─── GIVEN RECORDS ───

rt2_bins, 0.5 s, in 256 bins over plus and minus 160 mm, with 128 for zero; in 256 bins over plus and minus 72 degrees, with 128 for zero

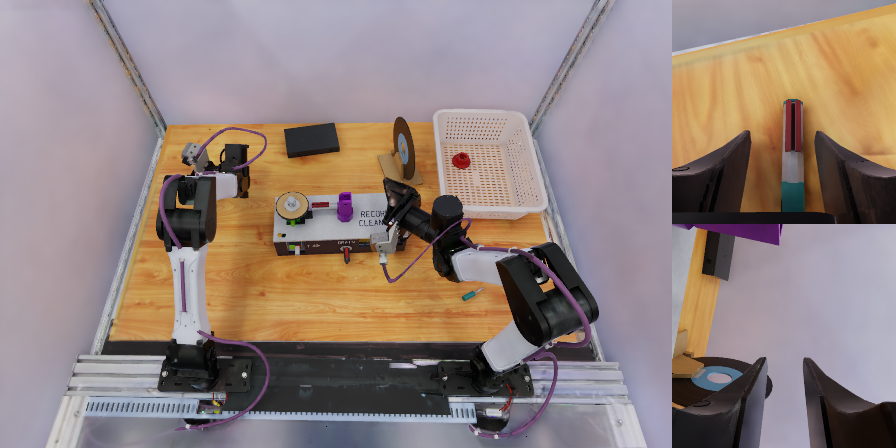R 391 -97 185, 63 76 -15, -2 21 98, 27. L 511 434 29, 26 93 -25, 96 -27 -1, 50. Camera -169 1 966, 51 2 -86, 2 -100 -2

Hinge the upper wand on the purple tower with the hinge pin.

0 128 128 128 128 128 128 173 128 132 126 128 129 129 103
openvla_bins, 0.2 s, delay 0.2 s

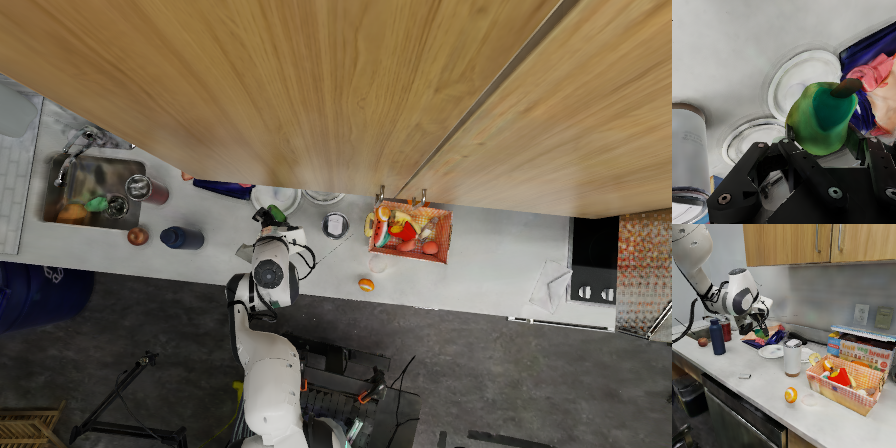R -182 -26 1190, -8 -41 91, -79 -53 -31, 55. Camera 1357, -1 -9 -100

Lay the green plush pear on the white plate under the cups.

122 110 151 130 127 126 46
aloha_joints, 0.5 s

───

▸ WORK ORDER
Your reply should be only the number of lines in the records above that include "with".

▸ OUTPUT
2